Final answer:
The kinetic energy of a block/bullet system immediately after an inelastic collision is given by KE = \(½×m·v^2\) / (m + M), where m and v are the mass and velocity of the bullet, and M is the mass of the block. Gravity (g) is not a factor in this horizontal collision.
Step-by-step explanation:
To find the expression for the kinetic energy of the block/bullet system immediately after the collision, we first acknowledge that the collision is inelastic because internal kinetic energy is not conserved. Subsequent to an inelastic collision, the combined mass of both the bullet and block (m + M) moves with a velocity V, which is determined using the conservation of momentum. The bullet of mass m moving at velocity v collides with and embeds into a block of mass M at rest. Using conservation of momentum, the total momentum before the collision is m·v.
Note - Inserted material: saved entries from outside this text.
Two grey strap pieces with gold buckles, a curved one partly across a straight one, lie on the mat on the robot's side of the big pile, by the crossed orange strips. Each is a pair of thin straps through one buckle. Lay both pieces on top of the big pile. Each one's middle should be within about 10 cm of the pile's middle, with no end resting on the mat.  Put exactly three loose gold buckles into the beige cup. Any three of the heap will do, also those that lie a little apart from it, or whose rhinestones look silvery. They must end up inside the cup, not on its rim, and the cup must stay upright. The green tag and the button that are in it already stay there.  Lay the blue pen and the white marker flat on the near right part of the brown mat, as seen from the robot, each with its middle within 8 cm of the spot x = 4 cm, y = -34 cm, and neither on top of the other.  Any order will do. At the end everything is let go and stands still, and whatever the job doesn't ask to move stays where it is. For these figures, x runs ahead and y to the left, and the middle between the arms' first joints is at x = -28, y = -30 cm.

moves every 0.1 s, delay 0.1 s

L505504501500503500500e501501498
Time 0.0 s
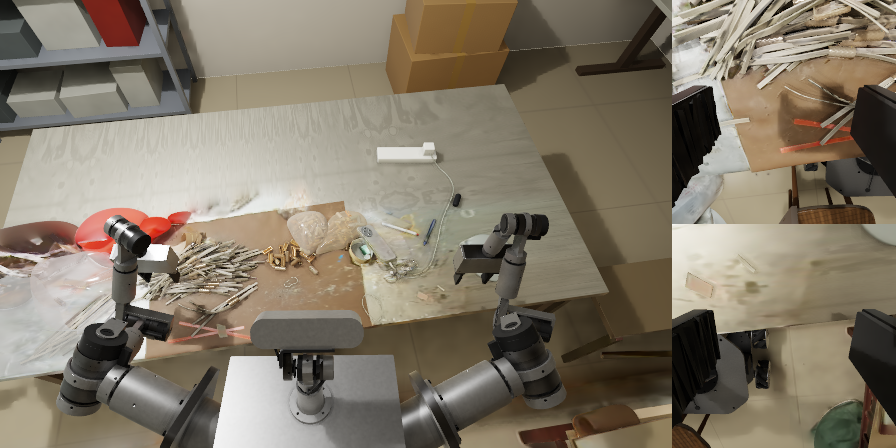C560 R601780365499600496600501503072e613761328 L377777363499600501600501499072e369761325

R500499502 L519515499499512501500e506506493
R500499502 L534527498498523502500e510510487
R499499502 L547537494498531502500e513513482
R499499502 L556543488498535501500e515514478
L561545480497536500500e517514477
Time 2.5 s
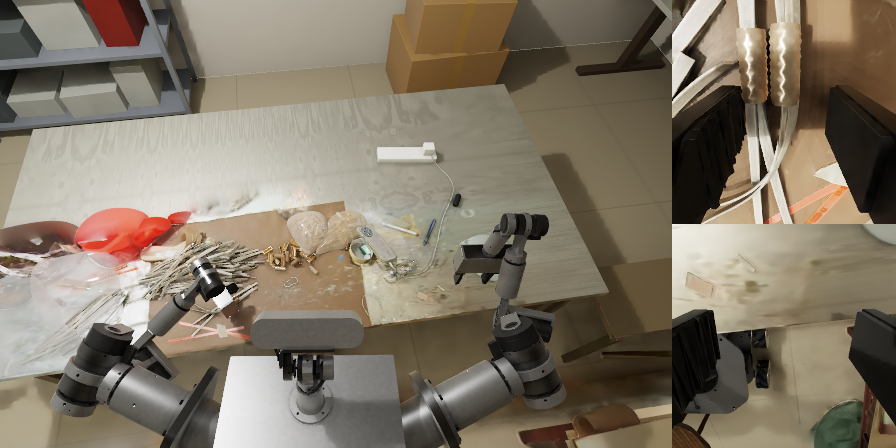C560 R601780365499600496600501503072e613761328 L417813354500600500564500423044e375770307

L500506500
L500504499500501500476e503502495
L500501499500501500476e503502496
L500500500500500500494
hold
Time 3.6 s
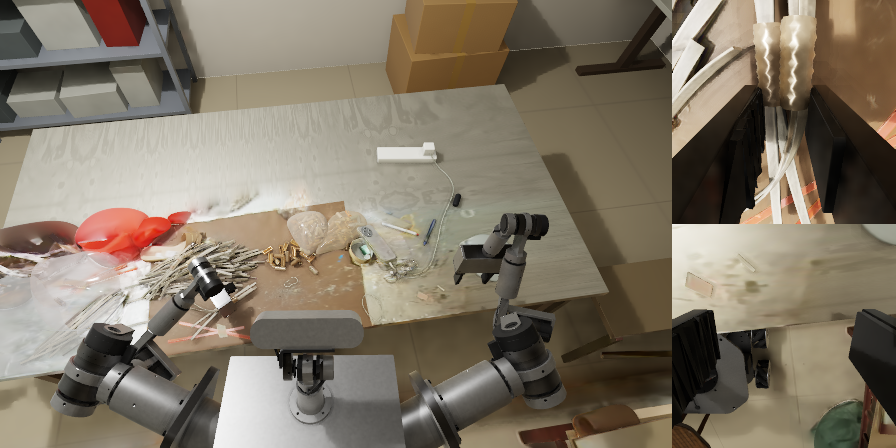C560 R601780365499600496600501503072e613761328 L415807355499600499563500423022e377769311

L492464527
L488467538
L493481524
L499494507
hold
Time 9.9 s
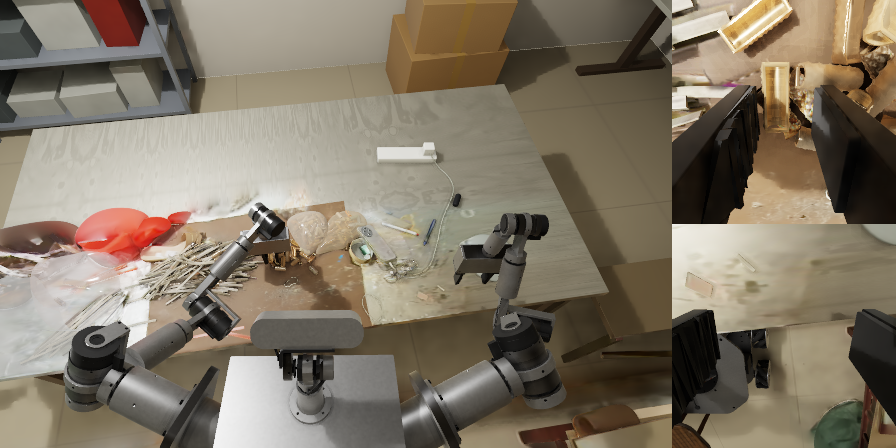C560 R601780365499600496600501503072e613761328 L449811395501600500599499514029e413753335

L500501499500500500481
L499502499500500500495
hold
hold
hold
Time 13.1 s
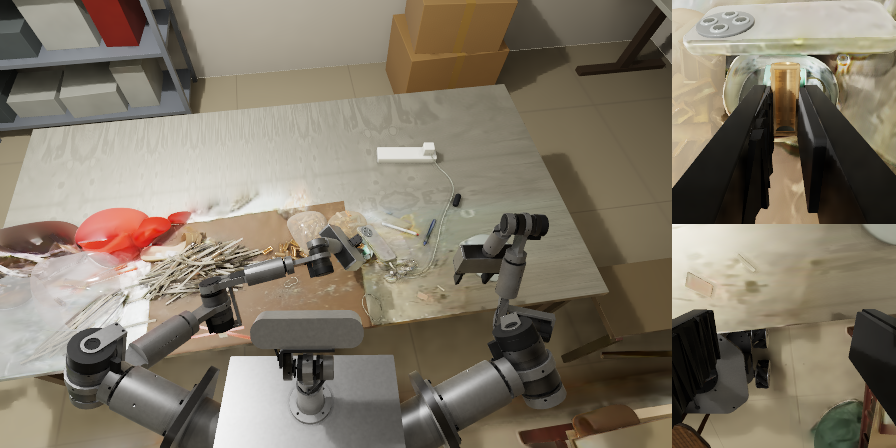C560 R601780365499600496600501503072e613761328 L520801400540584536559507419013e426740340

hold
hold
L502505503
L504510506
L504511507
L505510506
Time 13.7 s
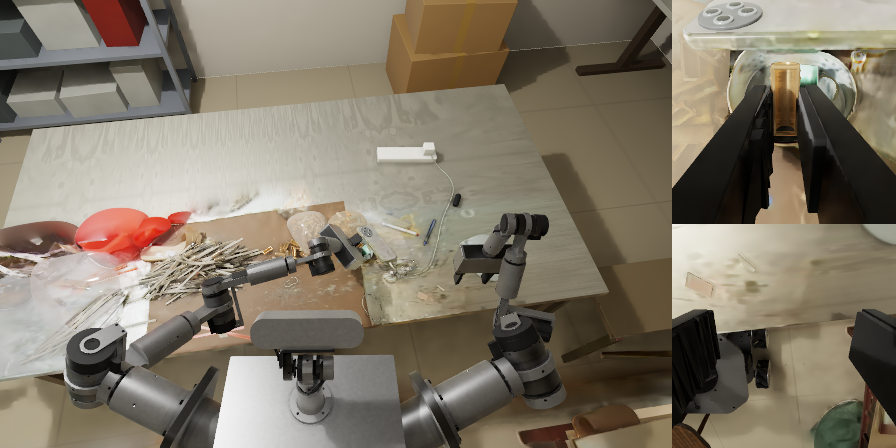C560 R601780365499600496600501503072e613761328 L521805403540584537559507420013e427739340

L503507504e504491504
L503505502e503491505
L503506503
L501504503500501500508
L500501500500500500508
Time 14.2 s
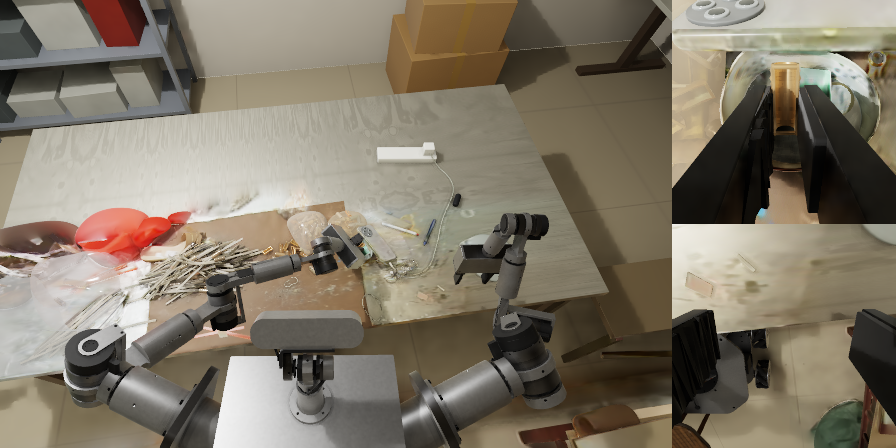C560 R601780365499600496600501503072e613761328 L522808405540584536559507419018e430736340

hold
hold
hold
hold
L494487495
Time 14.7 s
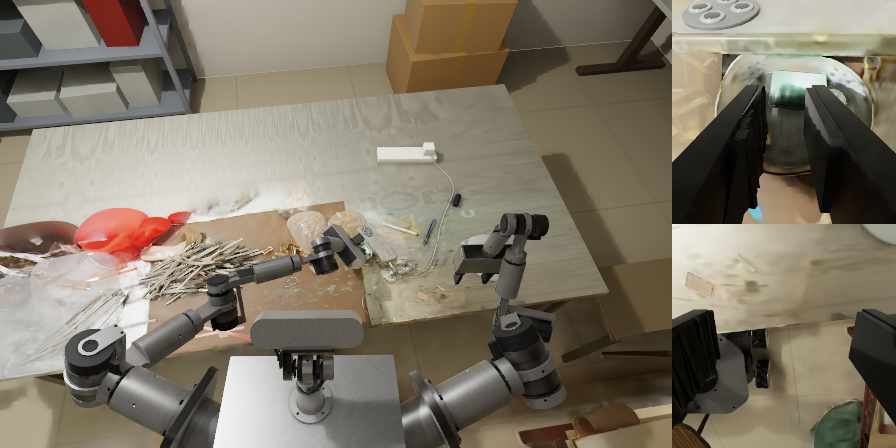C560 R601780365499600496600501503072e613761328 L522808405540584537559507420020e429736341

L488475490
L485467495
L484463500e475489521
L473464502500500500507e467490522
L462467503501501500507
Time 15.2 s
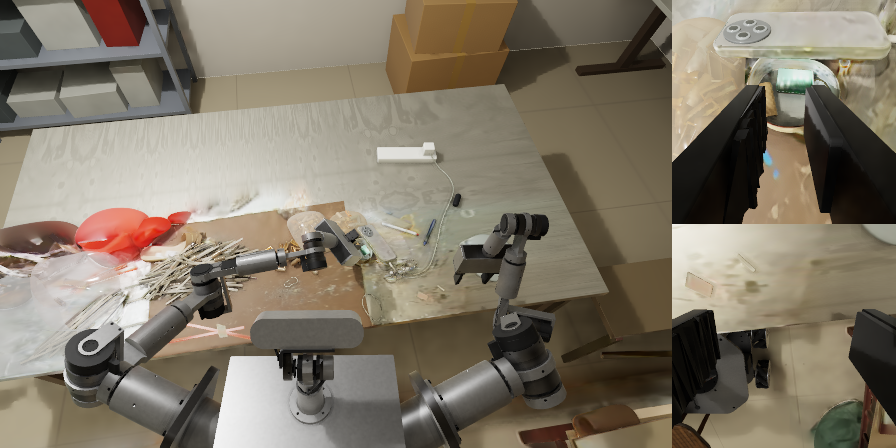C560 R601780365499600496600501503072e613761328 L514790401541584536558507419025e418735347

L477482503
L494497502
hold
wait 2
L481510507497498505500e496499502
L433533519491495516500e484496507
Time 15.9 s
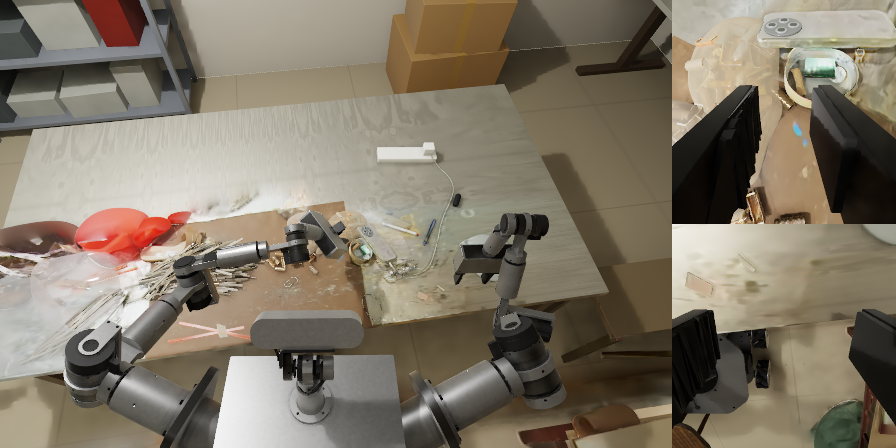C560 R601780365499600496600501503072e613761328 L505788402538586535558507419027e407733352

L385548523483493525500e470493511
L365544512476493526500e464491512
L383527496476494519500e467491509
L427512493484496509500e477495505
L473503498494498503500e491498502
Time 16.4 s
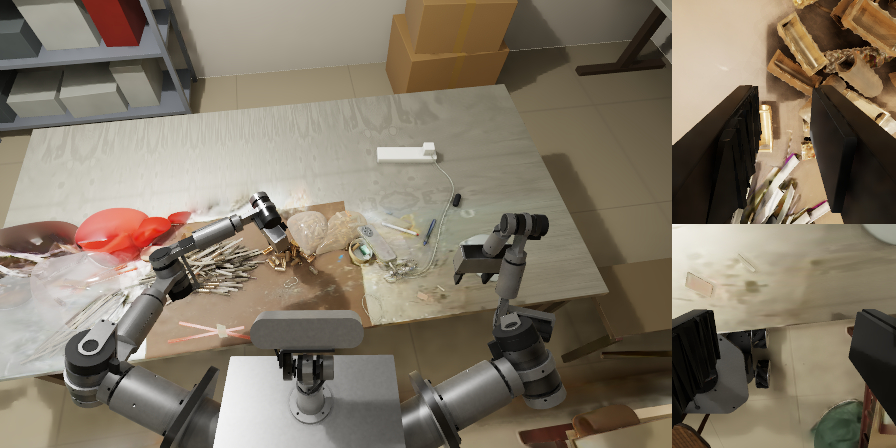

After they collide and stick together, the new velocity (V) of the system can be calculated as:
m·v = (m + M)V
Therefore, V can be expressed as:
V = (m·v) / (m + M)
Following this, we can write the expression for the kinetic energy after the collision:
KE = \(½×(m + M)V^2\)
By substituting V from the previous equation, we get:
KE = \(½×(m + M)((m·v) / (m + M))^2\)
This simplifies to:
KE = \(½×m·v^2\) / (m + M)
We can see that the kinetic energy depends on both the mass and velocity of the bullet and the mass of the pendulum bob. This equation expresses the kinetic energy in terms of the system's defined quantities and g is not needed here as the motion is horizontal and gravity does not factor into the immediate post-collision kinetic energy.